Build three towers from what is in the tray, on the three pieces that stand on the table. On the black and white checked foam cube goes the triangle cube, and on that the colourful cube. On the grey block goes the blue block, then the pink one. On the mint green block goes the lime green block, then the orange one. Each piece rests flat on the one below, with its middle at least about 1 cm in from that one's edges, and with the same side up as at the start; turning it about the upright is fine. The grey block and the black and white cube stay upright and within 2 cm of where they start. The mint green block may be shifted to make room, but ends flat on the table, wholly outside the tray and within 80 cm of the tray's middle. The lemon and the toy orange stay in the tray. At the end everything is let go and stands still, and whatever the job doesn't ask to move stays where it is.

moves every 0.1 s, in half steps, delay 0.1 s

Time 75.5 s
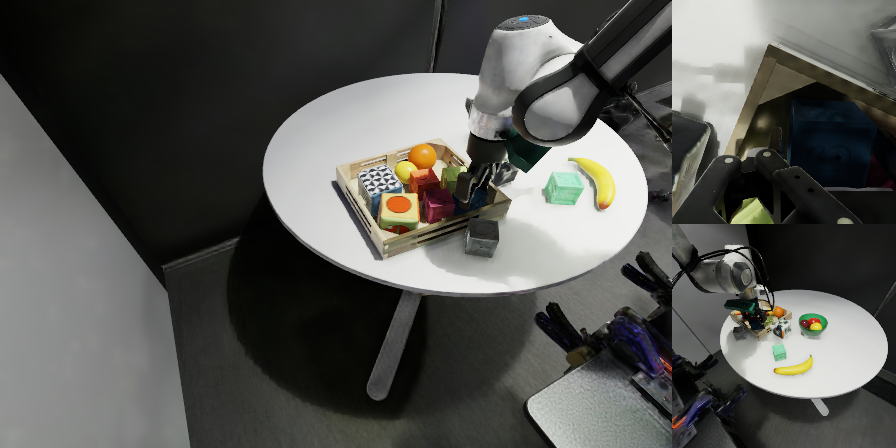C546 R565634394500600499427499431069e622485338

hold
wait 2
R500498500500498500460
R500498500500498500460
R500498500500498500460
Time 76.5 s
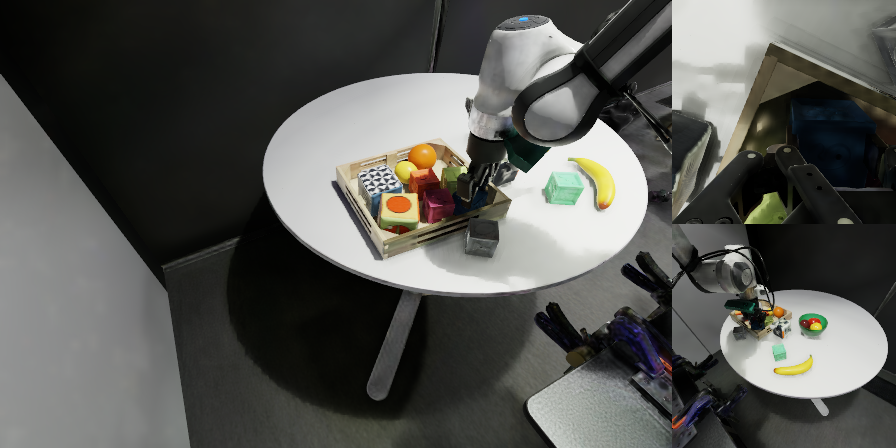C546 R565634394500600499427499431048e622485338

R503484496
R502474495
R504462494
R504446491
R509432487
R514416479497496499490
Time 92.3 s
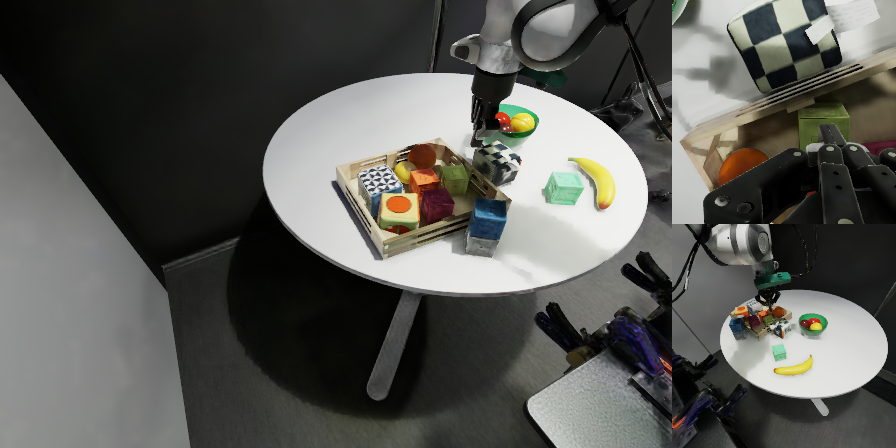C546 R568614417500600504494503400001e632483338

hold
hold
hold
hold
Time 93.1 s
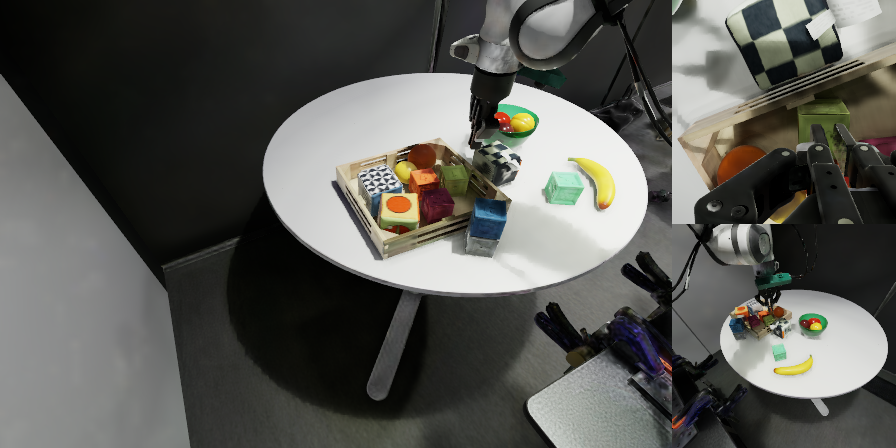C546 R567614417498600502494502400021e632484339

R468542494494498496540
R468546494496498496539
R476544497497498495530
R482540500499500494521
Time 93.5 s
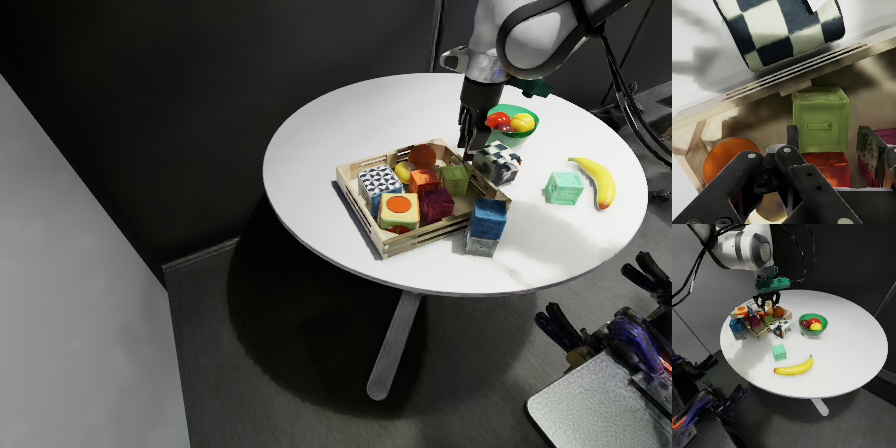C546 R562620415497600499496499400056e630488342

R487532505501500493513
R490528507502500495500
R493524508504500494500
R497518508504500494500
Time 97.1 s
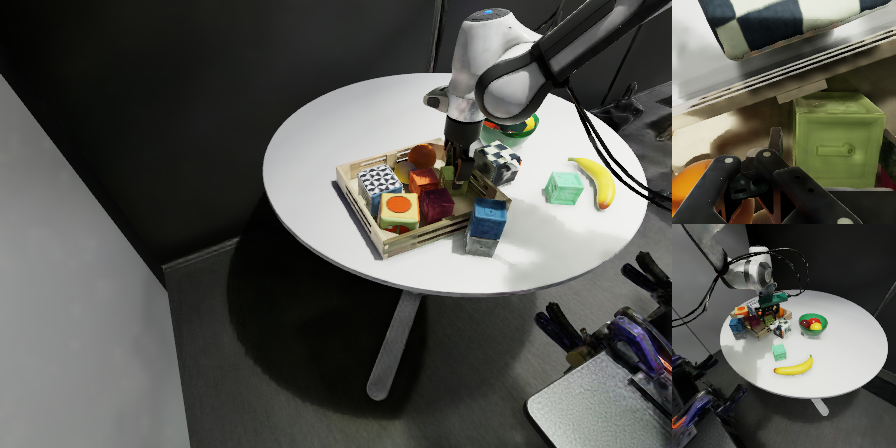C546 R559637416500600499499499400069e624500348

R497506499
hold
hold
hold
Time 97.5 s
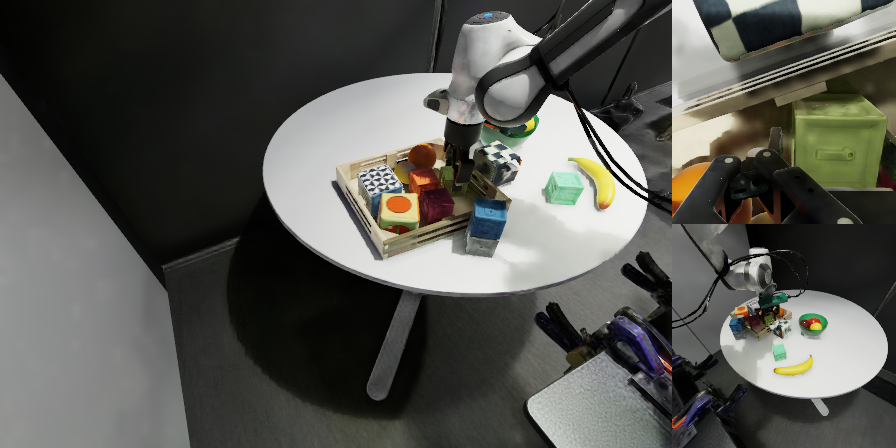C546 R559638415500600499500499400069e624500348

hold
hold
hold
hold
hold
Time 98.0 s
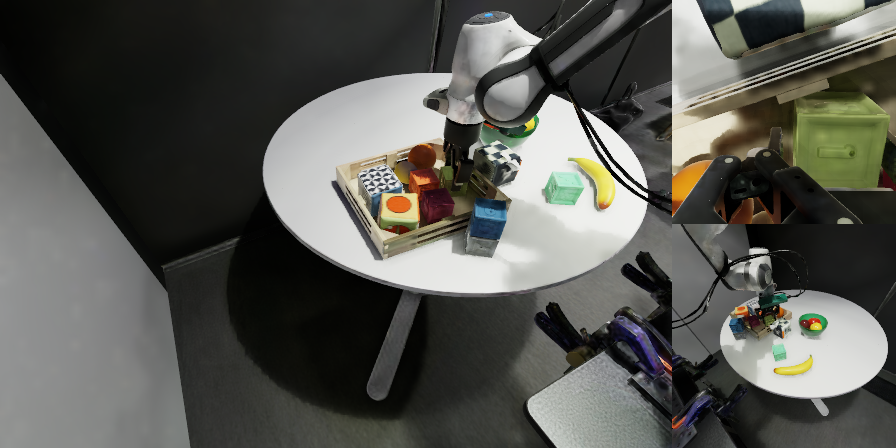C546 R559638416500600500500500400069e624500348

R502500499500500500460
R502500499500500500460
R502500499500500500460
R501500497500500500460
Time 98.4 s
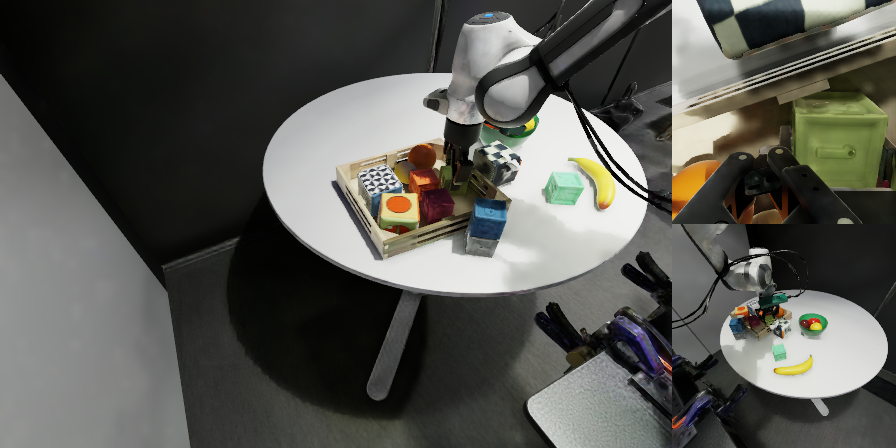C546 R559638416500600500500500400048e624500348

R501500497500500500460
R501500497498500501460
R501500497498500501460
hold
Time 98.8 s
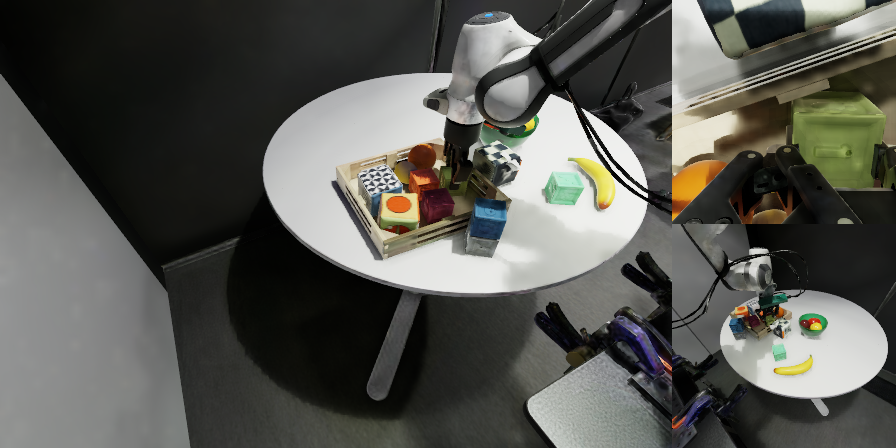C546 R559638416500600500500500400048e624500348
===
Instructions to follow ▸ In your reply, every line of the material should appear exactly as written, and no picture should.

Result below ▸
Build three towers from what is in the tray, on the three pieces that stand on the table. On the black and white checked foam cube goes the triangle cube, and on that the colourful cube. On the grey block goes the blue block, then the pink one. On the mint green block goes the lime green block, then the orange one. Each piece rests flat on the one below, with its middle at least about 1 cm in from that one's edges, and with the same side up as at the start; turning it about the upright is fine. The grey block and the black and white cube stay upright and within 2 cm of where they start. The mint green block may be shifted to make room, but ends flat on the table, wholly outside the tray and within 80 cm of the tray's middle. The lemon and the toy orange stay in the tray. At the end everything is let go and stands still, and whatever the job doesn't ask to move stays where it is.

moves every 0.1 s, in half steps, delay 0.1 s

Time 75.5 s
C546 R565634394500600499427499431069e622485338

hold
wait 2
R500498500500498500460
R500498500500498500460
R500498500500498500460
Time 76.5 s
C546 R565634394500600499427499431048e622485338

R503484496
R502474495
R504462494
R504446491
R509432487
R514416479497496499490
Time 92.3 s
C546 R568614417500600504494503400001e632483338

hold
hold
hold
hold
Time 93.1 s
C546 R567614417498600502494502400021e632484339

R468542494494498496540
R468546494496498496539
R476544497497498495530
R482540500499500494521
Time 93.5 s
C546 R562620415497600499496499400056e630488342

R487532505501500493513
R490528507502500495500
R493524508504500494500
R497518508504500494500
Time 97.1 s
C546 R559637416500600499499499400069e624500348

R497506499
hold
hold
hold
Time 97.5 s
C546 R559638415500600499500499400069e624500348

hold
hold
hold
hold
hold
Time 98.0 s
C546 R559638416500600500500500400069e624500348

R502500499500500500460
R502500499500500500460
R502500499500500500460
R501500497500500500460
Time 98.4 s
C546 R559638416500600500500500400048e624500348

R501500497500500500460
R501500497498500501460
R501500497498500501460
hold
Time 98.8 s
C546 R559638416500600500500500400048e624500348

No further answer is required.